2007 Champ Car Season

In 2007 Champ Car will undergo some major changes.

The opening race of the season will be changed from the Long Beach Grand Prix to Las Vegas for the first running of the Vegas Grand Prix. The rest of the 2007 schedule will be announced in the near future.

Champ Car officials confirmed that Panoz will be the sole chassis supplier for Champ Car for three years beginning in 2007. The Panoz DP01 will be built by sister company Elan Motorsports Technologies and will be powered by a turbo-charged Cosworth engine. The new formula is expected to significantly lower the costs of competing in the series, which in turn is expected to increase car counts for the 2007 Champ Car season.

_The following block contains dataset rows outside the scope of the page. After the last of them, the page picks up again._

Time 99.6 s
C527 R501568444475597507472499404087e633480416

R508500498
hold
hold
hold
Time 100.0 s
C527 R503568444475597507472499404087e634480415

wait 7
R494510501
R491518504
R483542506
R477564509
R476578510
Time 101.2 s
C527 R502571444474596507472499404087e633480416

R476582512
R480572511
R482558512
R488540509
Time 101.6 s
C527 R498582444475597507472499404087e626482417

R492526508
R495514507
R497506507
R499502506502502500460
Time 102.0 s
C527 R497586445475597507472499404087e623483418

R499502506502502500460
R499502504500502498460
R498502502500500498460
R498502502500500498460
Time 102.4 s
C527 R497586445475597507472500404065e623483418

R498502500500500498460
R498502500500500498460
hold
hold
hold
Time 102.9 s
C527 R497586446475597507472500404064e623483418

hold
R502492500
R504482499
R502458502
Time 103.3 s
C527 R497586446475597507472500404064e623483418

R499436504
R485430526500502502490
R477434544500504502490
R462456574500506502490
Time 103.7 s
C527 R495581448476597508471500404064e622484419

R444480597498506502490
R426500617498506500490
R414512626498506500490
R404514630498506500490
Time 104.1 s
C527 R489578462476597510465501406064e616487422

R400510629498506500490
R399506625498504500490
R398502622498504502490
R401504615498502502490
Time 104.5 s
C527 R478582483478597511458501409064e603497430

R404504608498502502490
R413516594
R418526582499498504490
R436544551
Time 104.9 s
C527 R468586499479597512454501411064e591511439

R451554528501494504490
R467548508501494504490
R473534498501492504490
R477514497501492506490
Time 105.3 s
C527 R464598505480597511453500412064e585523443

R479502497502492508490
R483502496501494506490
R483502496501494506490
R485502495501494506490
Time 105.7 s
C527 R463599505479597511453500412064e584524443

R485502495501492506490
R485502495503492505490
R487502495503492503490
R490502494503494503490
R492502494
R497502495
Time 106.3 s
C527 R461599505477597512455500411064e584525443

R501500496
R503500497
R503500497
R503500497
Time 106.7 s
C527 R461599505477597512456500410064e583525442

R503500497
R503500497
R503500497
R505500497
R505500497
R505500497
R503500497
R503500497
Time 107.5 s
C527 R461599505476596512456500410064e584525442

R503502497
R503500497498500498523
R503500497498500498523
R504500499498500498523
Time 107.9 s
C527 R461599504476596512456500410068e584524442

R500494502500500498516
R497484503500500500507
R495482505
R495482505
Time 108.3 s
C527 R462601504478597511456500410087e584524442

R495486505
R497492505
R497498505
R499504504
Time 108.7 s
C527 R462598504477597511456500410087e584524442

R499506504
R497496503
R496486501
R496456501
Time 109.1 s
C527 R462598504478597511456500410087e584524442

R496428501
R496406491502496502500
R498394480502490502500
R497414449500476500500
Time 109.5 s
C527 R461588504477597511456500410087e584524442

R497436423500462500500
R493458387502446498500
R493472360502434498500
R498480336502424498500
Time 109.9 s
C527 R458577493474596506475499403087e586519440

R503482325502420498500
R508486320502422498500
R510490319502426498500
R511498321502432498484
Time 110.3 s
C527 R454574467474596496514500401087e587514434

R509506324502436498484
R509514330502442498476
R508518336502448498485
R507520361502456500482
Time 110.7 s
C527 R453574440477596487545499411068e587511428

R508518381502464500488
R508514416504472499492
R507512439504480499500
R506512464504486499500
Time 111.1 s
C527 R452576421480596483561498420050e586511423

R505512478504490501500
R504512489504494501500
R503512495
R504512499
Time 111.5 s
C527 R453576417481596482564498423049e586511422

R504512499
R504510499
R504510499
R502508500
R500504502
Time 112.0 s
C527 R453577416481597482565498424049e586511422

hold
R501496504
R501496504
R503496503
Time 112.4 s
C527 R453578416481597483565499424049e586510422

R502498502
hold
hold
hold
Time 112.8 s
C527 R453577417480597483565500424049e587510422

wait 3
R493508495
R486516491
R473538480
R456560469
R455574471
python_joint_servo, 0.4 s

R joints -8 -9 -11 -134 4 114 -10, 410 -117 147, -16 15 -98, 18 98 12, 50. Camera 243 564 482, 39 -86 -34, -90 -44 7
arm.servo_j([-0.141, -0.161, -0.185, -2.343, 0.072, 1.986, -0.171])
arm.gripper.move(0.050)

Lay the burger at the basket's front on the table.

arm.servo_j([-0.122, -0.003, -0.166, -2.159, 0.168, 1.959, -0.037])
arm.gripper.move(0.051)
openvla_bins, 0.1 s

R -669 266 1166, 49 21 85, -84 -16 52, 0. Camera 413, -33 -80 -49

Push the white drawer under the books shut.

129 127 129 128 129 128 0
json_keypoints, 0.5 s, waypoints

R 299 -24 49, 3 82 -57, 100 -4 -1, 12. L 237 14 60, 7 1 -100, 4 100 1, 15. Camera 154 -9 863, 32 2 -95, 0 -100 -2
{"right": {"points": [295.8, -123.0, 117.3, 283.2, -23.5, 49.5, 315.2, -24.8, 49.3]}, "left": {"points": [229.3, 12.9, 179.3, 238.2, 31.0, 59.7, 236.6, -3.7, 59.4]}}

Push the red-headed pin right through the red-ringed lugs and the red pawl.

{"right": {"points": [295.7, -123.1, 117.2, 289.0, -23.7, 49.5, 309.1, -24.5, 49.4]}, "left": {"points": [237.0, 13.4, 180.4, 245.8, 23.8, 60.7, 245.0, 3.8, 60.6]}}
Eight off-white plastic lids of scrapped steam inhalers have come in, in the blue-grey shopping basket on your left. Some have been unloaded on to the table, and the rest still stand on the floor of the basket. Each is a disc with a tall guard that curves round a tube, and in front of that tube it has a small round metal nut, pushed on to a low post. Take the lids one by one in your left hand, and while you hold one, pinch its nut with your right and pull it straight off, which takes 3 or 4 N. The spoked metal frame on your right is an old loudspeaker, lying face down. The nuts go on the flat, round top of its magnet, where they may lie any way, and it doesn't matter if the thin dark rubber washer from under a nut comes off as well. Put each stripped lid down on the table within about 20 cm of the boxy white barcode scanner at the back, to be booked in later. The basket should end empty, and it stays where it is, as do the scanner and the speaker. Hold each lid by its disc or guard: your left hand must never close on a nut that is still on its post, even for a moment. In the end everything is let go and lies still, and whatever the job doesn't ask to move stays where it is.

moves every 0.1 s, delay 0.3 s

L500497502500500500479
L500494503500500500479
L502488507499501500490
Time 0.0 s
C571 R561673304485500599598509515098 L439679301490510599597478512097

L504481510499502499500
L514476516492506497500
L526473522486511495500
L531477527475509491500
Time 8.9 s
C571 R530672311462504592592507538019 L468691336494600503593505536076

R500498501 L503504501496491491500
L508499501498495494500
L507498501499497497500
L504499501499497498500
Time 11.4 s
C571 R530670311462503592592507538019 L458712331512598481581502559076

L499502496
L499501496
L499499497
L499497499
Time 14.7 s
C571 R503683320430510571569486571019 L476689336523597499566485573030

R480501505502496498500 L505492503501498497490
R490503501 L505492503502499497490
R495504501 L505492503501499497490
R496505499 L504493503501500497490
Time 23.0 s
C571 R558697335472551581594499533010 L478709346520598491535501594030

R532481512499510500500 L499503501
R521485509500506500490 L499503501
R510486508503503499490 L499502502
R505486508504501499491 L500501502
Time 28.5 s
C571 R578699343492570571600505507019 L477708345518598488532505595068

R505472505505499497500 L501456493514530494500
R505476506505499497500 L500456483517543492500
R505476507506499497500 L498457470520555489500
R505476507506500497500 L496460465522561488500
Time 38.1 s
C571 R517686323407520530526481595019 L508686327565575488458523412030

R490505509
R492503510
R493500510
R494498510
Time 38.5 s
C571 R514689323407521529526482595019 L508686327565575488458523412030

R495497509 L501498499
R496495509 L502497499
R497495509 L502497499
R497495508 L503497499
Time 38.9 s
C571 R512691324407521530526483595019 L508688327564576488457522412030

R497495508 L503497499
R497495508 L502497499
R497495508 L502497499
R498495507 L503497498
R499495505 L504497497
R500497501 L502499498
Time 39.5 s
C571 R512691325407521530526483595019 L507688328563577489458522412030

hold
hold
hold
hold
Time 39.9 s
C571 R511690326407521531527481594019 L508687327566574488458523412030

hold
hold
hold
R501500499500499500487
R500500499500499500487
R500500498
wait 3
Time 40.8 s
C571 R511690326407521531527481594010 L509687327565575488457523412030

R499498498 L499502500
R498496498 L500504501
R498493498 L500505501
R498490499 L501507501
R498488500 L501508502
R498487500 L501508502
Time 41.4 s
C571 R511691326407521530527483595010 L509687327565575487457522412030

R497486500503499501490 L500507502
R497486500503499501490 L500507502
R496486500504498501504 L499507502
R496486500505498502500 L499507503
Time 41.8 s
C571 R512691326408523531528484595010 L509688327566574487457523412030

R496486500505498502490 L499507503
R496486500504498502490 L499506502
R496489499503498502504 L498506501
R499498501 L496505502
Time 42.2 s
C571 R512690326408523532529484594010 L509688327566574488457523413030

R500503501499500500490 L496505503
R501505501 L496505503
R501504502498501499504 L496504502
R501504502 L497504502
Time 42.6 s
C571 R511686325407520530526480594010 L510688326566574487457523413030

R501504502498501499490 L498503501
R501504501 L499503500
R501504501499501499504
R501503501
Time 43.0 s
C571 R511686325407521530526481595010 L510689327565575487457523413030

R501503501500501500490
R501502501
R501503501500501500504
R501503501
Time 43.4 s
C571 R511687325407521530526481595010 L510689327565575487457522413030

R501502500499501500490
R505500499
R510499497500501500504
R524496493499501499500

There also have been rumors that Champ Car is seeking a new TV deal for 2007 and beyond. The current TV deal of NBC (3 races), CBS (4 races), and SPEED Channel (8 races) is expected to be the last of this TV package formula for Champ Car.

At present there is also some chatter regarding the reunification of Champ Car with its rival series, the IRL. It is hoped by many open-wheel racing fans that this merger of the two struggling series (in respect of field sizes and television ratings) will secure the future of the Grand Prix racing format in North America, whose racing landscape is currently ruled by the massively popular and more financially stable NASCAR. A merger for the 2007 season is unlikely according to both Tony George and Kevin Kalkhoven; however, the latter optimistically set a deadline for August for issues to be resolved. If not, both sides will hopefully look again for future opportunities to resolve outstanding differences.


Champions


CART Season Champions: (1979 to 2003)

Year Driver Nationality Team Chassis/Engine
1979 Rick Mears United States Penske Racing Penske/Cosworth-Ford
1980 Johnny Rutherford United States Chaparral Racing Chaparral/Cosworth-Ford
1981 Rick Mears United States Penske Racing Penske/Cosworth-Ford
1982 Rick Mears United States Penske Racing Penske/Cosworth-Ford
1983 Al Unser United States Penske Racing Penske/Cosworth-Ford
1984 Mario Andretti United States Newman/Haas Racing Lola/Cosworth-Ford
1985 Al Unser United States Penske Racing March/Cosworth-Ford
1986 Bobby Rahal United States Truesports March/Cosworth-Ford
1987 Bobby Rahal United States Truesports Lola/Cosworth-Ford
1988 Danny Sullivan United States Penske Racing Penske/Chevrolet
1989 Emerson Fittipaldi Brazil Penske Racing Penske/Chevrolet
1990 Al Unser Jr United States Galles-Kraco Racing Lola/Chevrolet
1991 Michael Andretti United States Newman/Haas Racing Lola/Chevrolet
1992 Bobby Rahal United States Rahal/Hogan Racing Lola/Chevrolet
1993 Nigel Mansell Great Britain Newman/Haas Racing Lola/Cosworth-Ford
1994 Al Unser Jr United States Penske Racing Penske/Chevrolet
1995 Jacques Villeneuve Canada Team Green Racing Reynard/Cosworth-Ford
1996 Jimmy Vasser United States Chip Ganassi Racing Reynard/Honda
1997 Alex Zanardi Italy Chip Ganassi Racing Reynard/Honda
1998 Alex Zanardi Italy Chip Ganassi Racing Reynard/Honda
1999 Juan Pablo Montoya Colombia Chip Ganassi Racing Reynard/Honda
2000 Gil de Ferran Brazil Penske Racing Reynard/Honda
2001 Gil de Ferran Brazil Penske Racing Reynard/Honda
2002 Cristiano da Matta Brazil Newman/Haas Racing Lola/Toyota
2003 Paul Tracy Canada Player's/Forsythe Racing Lola/Cosworth-Ford


Champ Car World Series Season Champions: (2004—)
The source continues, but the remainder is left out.